Here, the proper horizon of demand to be considered is 4+3 = 7 days. Hence, starting from Day Zero, inventory should last, not until the end of Day Four when the first delivery arrives, but until end of Day Seven when the second delivery arrives. The reorder B has no impact until the end of Day Seven, so whatever quantity gets reordered on Day Zero, it should cover all demand fluctuations until the end of Day Seven. From Day Seven and beyond, it’s the reorder B that is to be in effect.

## Forecasting the same day twice

Looking at the illustration below, it might seem surprising that the same day gets forecasted twice. The Days Four to Seven are part of the first demand forecast starting at the end of Day Zero, but those days are also part of the second demand forecasts starting at the end of Day Three.

However, this is the intended behavior. The demand forecast is turned into the reorder point. Yet, the **reorder quantity** itself comes as the reorder point, minus the stock on hand and minus the stock on order. Thus, a single day might be forecasted twice as part of the reorder point calculation, yet the same day is not going to be counted twice as far as reorder quantities are concerned.

## Sample scenarios

In this section, we review a couple of typical scenarios to further shed light on calculating the relevant horizons when more complex lead times are considered.

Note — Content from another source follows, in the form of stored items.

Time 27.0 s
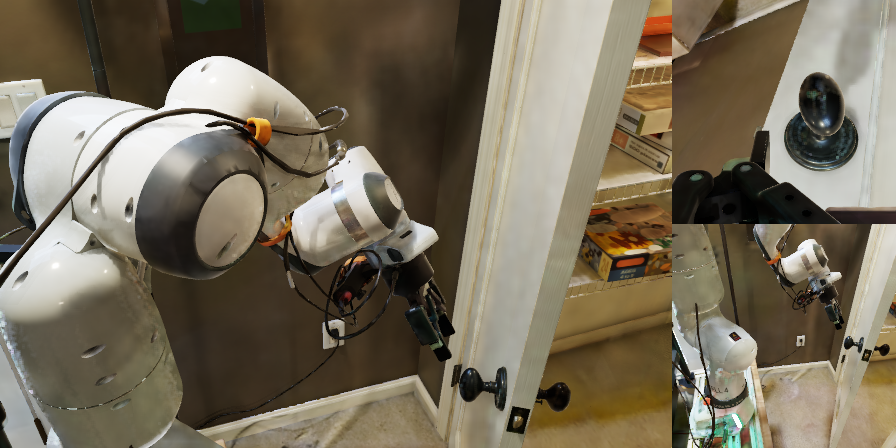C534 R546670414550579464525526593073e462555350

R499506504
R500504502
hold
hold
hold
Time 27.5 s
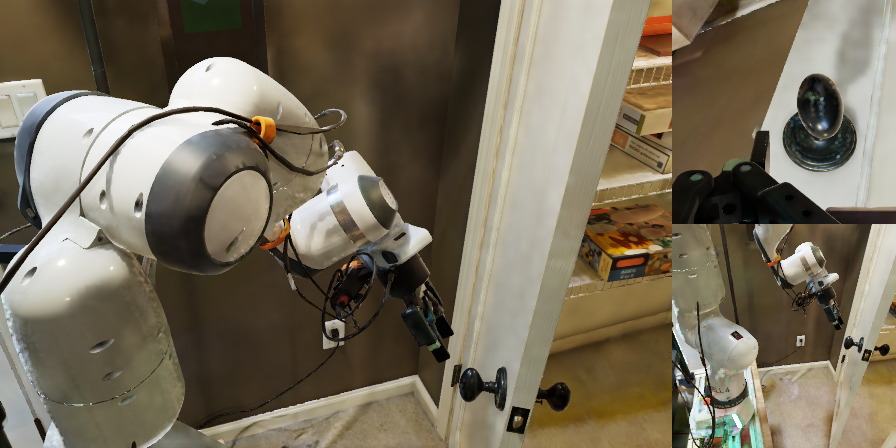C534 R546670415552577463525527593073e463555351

### Next day delivery with closed days

Let’s assume that a retail store is as follows:

- The store is open every day of the week except Sunday.
- The store gets deliveries every day, except Sunday.
- The store reorders are made every day before 10am, and delivery happens the next day. The Saturday reorder is delivered on Monday.
- Data is pushed to Lokad every day at 5am. Sales data stops at midnight the previous day.

In this case, the horizon equals 2 days for all days, except Saturday where the lead time equals 3 days.

### After next day delivery with semi-closed days

Let’s assume that a retail store is as follows:

- Store is open every day of the week.
- Store is delivered every day, except Sunday.
- Store reorders are made every day before 10am, and delivery happens the day after the next day. Friday’s reorder is delivered on Monday. Saturday’s reorder is delivered on Tuesday.
- Data is pushed to Lokad every day at 5am. Sales data stops at midnight the previous day.

In this case, from Monday to Thursday, the horizon equals 3 days, one day of reordering delay, plus two days of supplier lead time. Then, on Friday and Saturday, the horizon equals 4 days. Those two days and the closed Sunday need to be taken in to account supply-wise. In particular, the decision made Friday morning needs to last until Tuesday end of day, because the Saturday reorder has no impact on Tuesday.